Wolf Yuri I, Carmel Liran, Koonin Eugene V
National Institutes of Health, National Center for Biotechnology Information, National Library of Medicine Bethesda, MD 20894, USA.
Proc Biol Sci. 2006 Jun 22;273(1593):1507-15. doi: 10.1098/rspb.2006.3472.

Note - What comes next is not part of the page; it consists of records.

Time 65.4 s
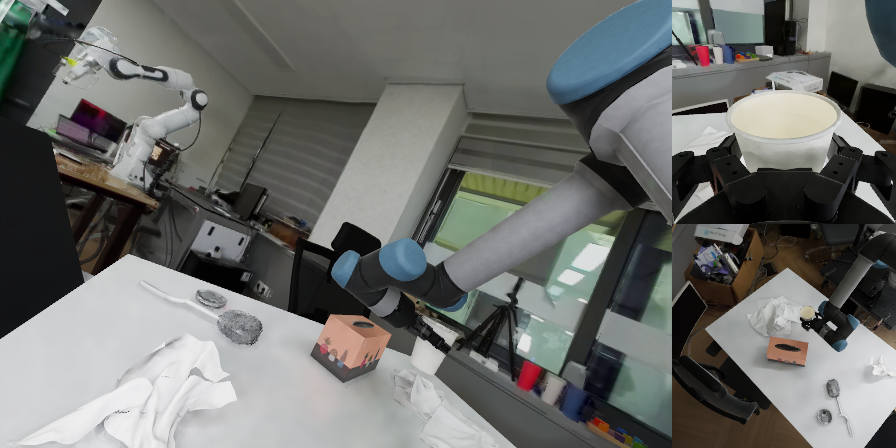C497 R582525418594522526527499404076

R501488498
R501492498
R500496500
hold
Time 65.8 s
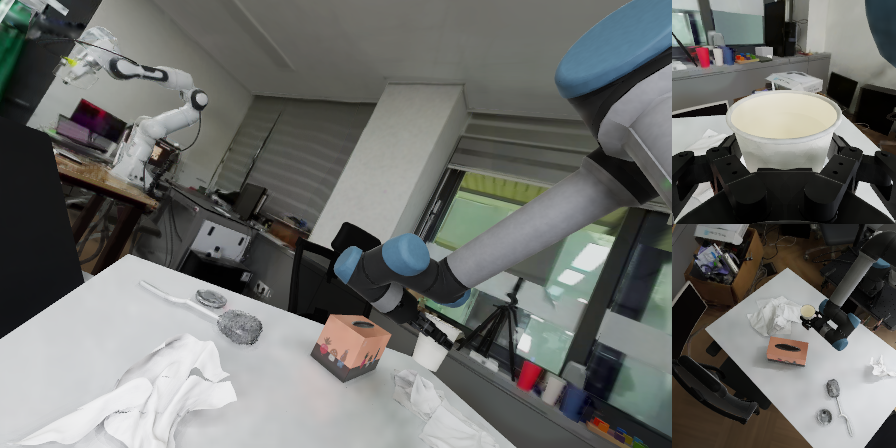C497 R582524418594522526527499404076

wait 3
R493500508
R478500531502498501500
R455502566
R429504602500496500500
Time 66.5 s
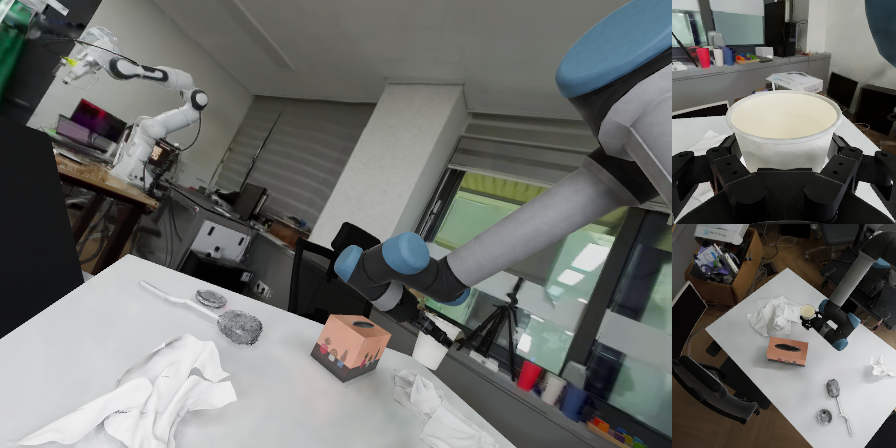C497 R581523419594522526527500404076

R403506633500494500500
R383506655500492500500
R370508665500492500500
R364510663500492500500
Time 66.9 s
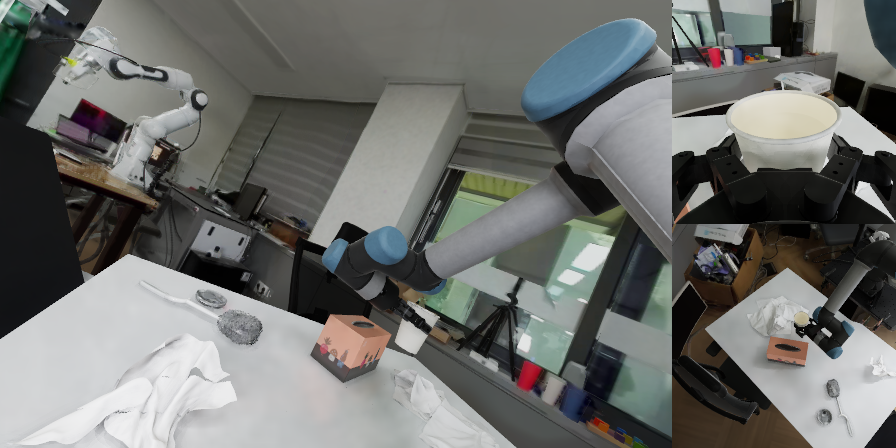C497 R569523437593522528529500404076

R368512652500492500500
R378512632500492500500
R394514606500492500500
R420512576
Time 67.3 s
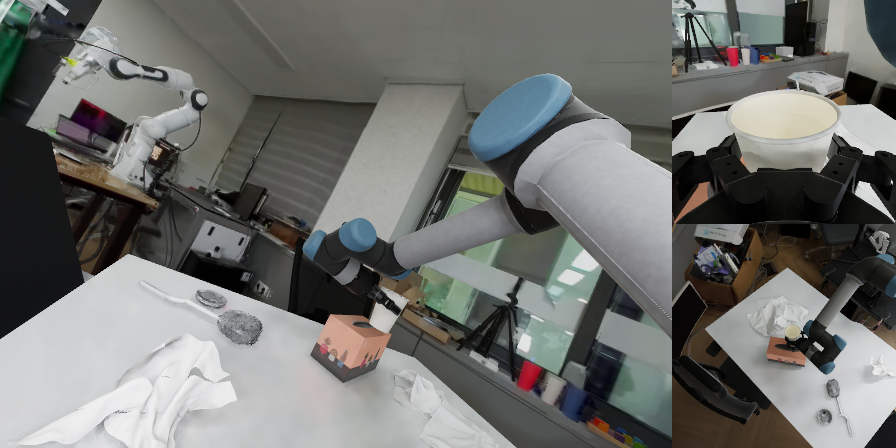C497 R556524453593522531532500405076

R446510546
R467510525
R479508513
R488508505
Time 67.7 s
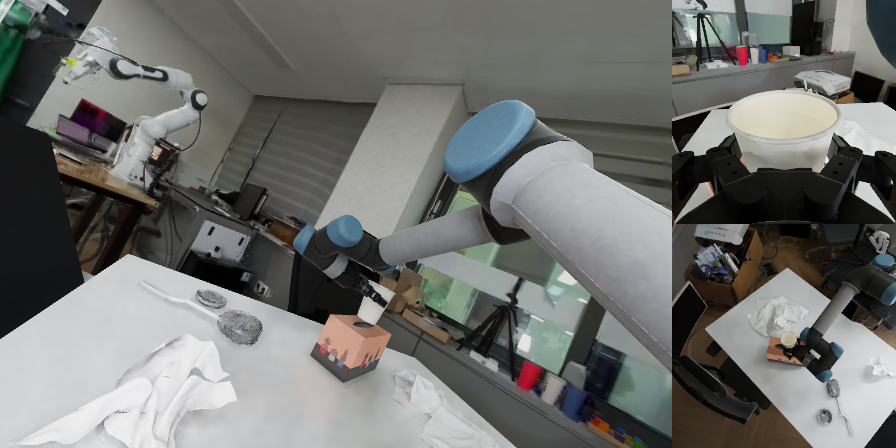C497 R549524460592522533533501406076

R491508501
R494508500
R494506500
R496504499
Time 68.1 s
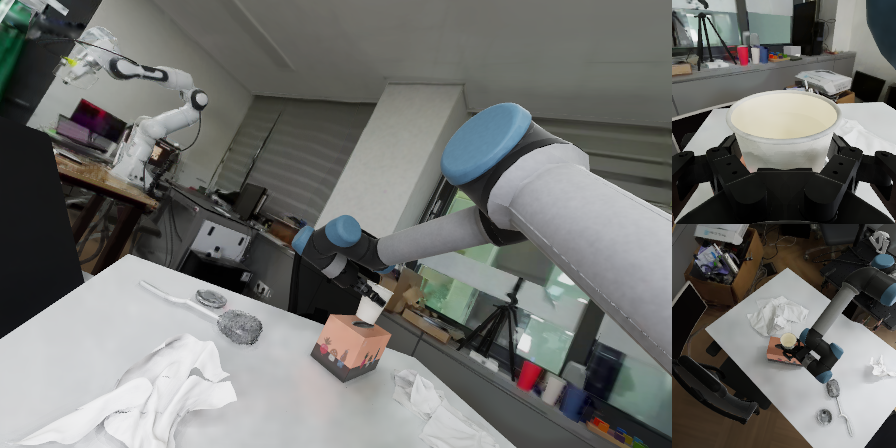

Recent genome analyses revealed intriguing correlations between variables characterizing the functioning of a gene, such as expression level (EL), connectivity of genetic and protein-protein interaction networks, and knockout effect, and variables describing gene evolution, such as sequence evolution rate (ER) and propensity for gene loss. Typically, variables within each of these classes are positively correlated, e.g. products of highly expressed genes also have a propensity to be involved in many protein-protein interactions, whereas variables between classes are negatively correlated, e.g. highly expressed genes, on average, evolve slower than weakly expressed genes. Here, we describe principal component (PC) analysis of seven genome-related variables and propose biological interpretations for the first three PCs. The first PC reflects a gene's 'importance', or the 'status' of a gene in the genomic community, with positive contributions from knockout lethality, EL, number of protein-protein interaction partners and the number of paralogues, and negative contributions from sequence ER and gene loss propensity. The next two PCs define a plane that seems to reflect the functional and evolutionary plasticity of a gene. Specifically, PC2 can be interpreted as a gene's 'adaptability' whereby genes with high adaptability readily duplicate, have many genetic interaction partners and tend to be non-essential. PC3 also might reflect the role of a gene in organismal adaptation albeit with a negative rather than a positive contribution of genetic interactions; we provisionally designate this PC 'reactivity'. The interpretation of PC2 and PC3 as measures of a gene's plasticity is compatible with the observation that genes with high values of these PCs tend to be expressed in a condition- or tissue-specific manner. Functional classes of genes substantially vary in status, adaptability and reactivity, with the highest status characteristic of the translation system and cytoskeletal proteins, highest adaptability seen in cellular processes and signalling genes, and top reactivity characteristic of metabolic enzymes.
近期的基因组分析揭示了表征基因功能的变量(如表达水平(EL)、遗传和蛋白质-蛋白质相互作用网络的连通性以及基因敲除效应)与描述基因进化的变量(如序列进化速率(ER)和基因丢失倾向)之间存在有趣的相关性。通常,这些类别中的每个类别内的变量呈正相关,例如高表达基因的产物也倾向于参与许多蛋白质-蛋白质相互作用,而不同类别之间的变量呈负相关,例如平均而言,高表达基因的进化速度比低表达基因慢。在此,我们描述了七个与基因组相关变量的主成分(PC)分析,并对前三个主成分提出了生物学解释。第一个主成分反映了基因的“重要性”,或基因在基因组群落中的“地位”,基因敲除致死率、表达水平、蛋白质-蛋白质相互作用伙伴数量和旁系同源物数量对其有正向贡献,而序列进化速率和基因丢失倾向对其有负向贡献。接下来的两个主成分定义了一个平面,似乎反映了基因的功能和进化可塑性。具体而言,主成分2可以解释为基因的“适应性”,具有高适应性的基因容易复制,有许多遗传相互作用伙伴,并且往往是非必需的。主成分3可能也反映了基因在生物体适应中的作用,尽管遗传相互作用的贡献是负向而非正向;我们暂时将这个主成分称为“反应性”。将主成分2和主成分3解释为基因可塑性的度量与以下观察结果一致,即这些主成分值高的基因倾向于以条件或组织特异性方式表达。基因的功能类别在地位、适应性和反应性方面有很大差异,翻译系统和细胞骨架蛋白具有最高的地位特征,细胞过程和信号基因具有最高的适应性,代谢酶具有最高的反应性特征。